A.D.: I think part of being an artist and by that I mean thoughtful and creative person who makes things, you have to realize that you’re not a people pleaser. That’s what business people do. Artists create. You just have to make what is true to you and what you want to do and the people that you are creating with. I think as soon as people start trying to make something just to appeal to some economic segment, it immediately cheapens the value of what you’re doing in the first place.
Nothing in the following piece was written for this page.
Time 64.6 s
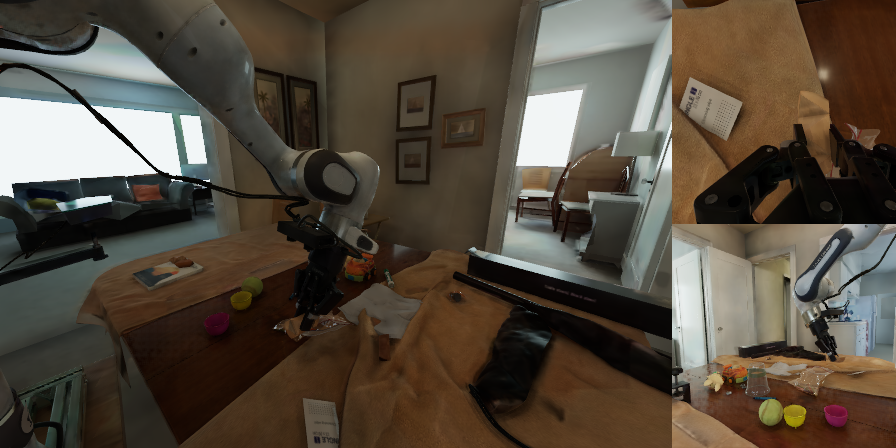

And there’s a difference too between an entertainer and an artist. And sometimes they may coincide but the Elvis impersonator maybe a better entertainer than Max and I are but we’re more focused on creation. Entertaining is just a way to present that creation. Luckily the fans that we have are not buying into necessarily a specific sound or a particular aesthetic; they’re more into the creativity that we try to represent or that we try to manifest in our music and the inventiveness or the diversity or whatever qualities they care about. It’s not about just a sound.

Planet Ill: The Devil offers you immortality in terms of your music; the chance to be remembered like the Beatles. Immortal like Michael or Elvis or James Brown. What would you give up to me mentioned in that kind of rarefied air?
Max: I would give up like current fame probably. It would probably be cooler to have an average middle class life and an artist and have your work remembered later as extraordinary. It’s probably better for you than to be celebrated.